Radiotherapy is cytotoxic to circulating lymphocytes
Lymphopenia in patients treated with cranial radiotherapy is predominantly the result of radiation exposure of circulating blood cells (50). Bone marrow or lymphatic tissue are less likely contributing factors since only a limited volume of these tissues were exposed to cranial radiotherapy. For example, localized cranial radiotherapy when added to marrow depleting chemotherapy resulted in increased leukopenia and thrombocytopenia (51). Importantly, extracorporeal irradiation of the circulating blood for dialysis patients (for sterilization purposes) has been shown to cause severe lymphopenia in the absence of any radiation exposure to the patient’s marrow or other tissues (50).

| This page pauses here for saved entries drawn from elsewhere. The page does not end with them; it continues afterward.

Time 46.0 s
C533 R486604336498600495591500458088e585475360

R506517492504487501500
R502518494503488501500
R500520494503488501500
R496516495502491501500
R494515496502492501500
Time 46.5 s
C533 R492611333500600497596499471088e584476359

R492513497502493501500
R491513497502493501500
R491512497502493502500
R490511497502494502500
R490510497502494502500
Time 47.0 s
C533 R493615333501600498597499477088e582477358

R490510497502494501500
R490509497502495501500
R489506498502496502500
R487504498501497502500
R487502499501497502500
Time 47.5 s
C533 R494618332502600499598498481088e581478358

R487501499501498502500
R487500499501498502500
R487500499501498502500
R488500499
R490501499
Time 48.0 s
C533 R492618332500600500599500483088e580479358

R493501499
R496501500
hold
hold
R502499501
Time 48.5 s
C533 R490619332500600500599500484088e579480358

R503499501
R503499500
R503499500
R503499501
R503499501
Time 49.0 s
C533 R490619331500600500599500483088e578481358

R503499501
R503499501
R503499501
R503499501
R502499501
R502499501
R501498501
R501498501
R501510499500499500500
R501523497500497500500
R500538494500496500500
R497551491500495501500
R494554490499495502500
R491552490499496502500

As irradiation of circulating blood is a cause of lymphopenia, the fractionation regimen and size of radiation target can have a significant impact. In 1978, MacLennan et al. explored this issue and found that the extent of lymphopenia in patients treated with whole brain radiotherapy is dependent upon the number of radiotherapy fractions (with a constant total combined dose of 24 Gy) (52). Importantly, this study found that irradiation of the brain in patients with childhood leukemia can result in a 65% greater reduction in the averaged lymphocyte counts after 20 daily fractions when compared with five daily fractions. This suggests that repeated daily radiotherapy sessions exposed more of the circulating lymphocytes to the radiotherapy treatment field, which results in more severe immunosuppression. We note that the effect may be particularly important for cranial radiotherapy given that the brain is a highly perfused organ.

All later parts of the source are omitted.